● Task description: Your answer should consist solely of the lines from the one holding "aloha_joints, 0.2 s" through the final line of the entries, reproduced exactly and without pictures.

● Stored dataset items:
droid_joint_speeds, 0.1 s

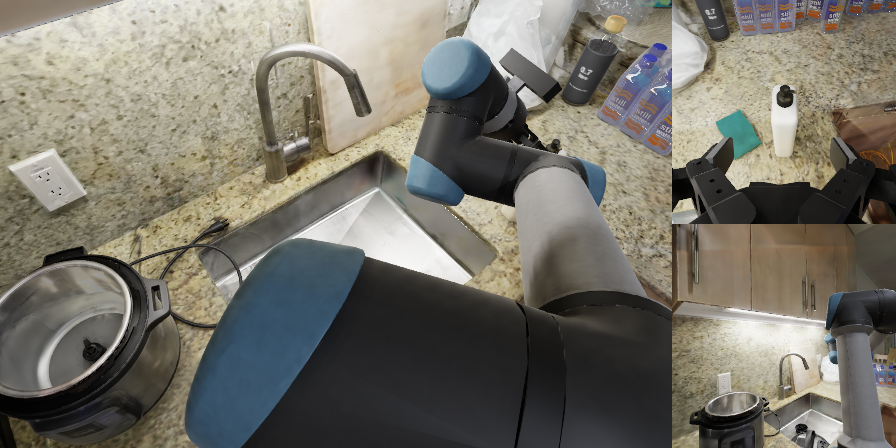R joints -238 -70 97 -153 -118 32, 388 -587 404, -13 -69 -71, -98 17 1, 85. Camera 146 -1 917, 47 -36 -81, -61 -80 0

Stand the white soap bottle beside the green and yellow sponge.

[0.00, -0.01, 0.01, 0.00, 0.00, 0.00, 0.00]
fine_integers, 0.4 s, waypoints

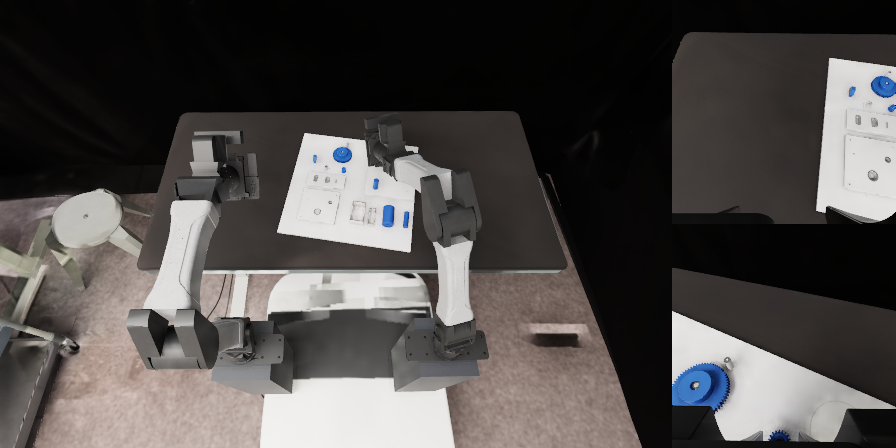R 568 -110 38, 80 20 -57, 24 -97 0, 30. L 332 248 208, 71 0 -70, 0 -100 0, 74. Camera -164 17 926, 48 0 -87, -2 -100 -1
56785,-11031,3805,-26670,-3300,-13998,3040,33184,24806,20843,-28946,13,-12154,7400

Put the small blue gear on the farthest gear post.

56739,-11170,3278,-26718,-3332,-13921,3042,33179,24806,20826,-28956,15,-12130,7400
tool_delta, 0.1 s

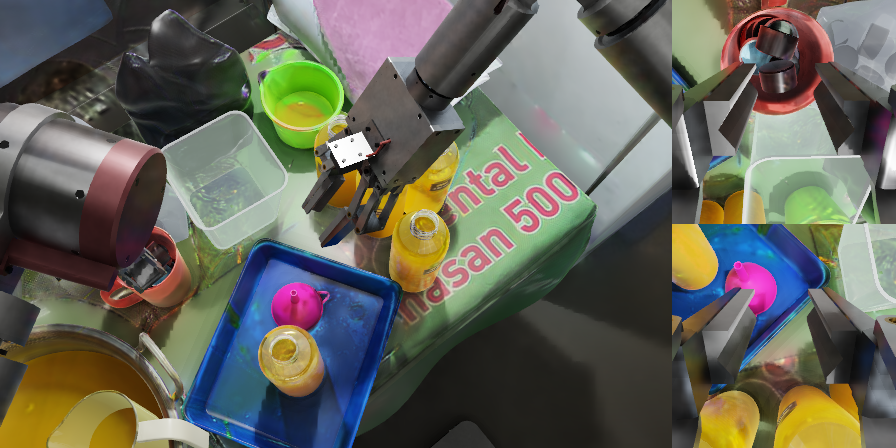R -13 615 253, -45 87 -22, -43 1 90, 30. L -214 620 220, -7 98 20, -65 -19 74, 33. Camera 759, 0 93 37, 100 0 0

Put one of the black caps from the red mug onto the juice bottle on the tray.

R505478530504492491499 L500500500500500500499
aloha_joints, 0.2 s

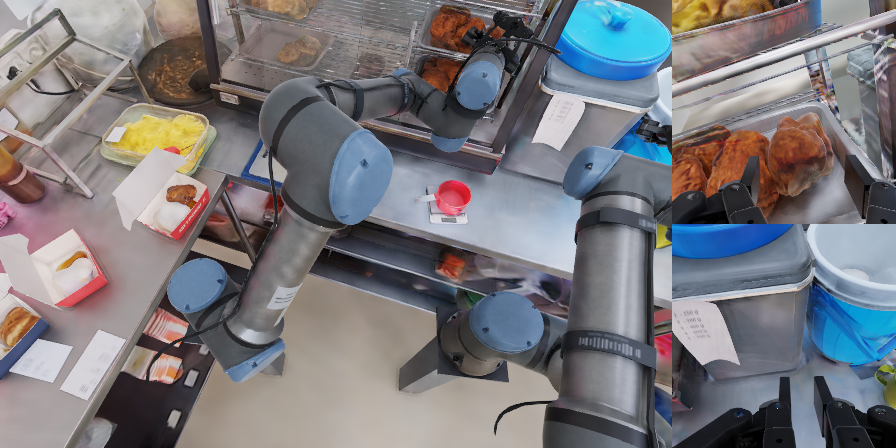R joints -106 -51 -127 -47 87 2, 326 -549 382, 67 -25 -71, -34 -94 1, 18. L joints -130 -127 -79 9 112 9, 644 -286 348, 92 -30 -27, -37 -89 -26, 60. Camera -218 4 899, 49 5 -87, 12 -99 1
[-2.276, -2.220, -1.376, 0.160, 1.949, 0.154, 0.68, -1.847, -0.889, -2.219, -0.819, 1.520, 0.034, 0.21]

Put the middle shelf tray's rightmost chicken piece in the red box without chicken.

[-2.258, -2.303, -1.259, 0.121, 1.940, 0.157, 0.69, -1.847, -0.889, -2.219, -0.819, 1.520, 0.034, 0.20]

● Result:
aloha_joints, 0.2 s

R joints -106 -51 -127 -47 87 2, 326 -549 382, 67 -25 -71, -34 -94 1, 18. L joints -130 -127 -79 9 112 9, 644 -286 348, 92 -30 -27, -37 -89 -26, 60. Camera -218 4 899, 49 5 -87, 12 -99 1
[-2.276, -2.220, -1.376, 0.160, 1.949, 0.154, 0.68, -1.847, -0.889, -2.219, -0.819, 1.520, 0.034, 0.21]

Put the middle shelf tray's rightmost chicken piece in the red box without chicken.

[-2.258, -2.303, -1.259, 0.121, 1.940, 0.157, 0.69, -1.847, -0.889, -2.219, -0.819, 1.520, 0.034, 0.20]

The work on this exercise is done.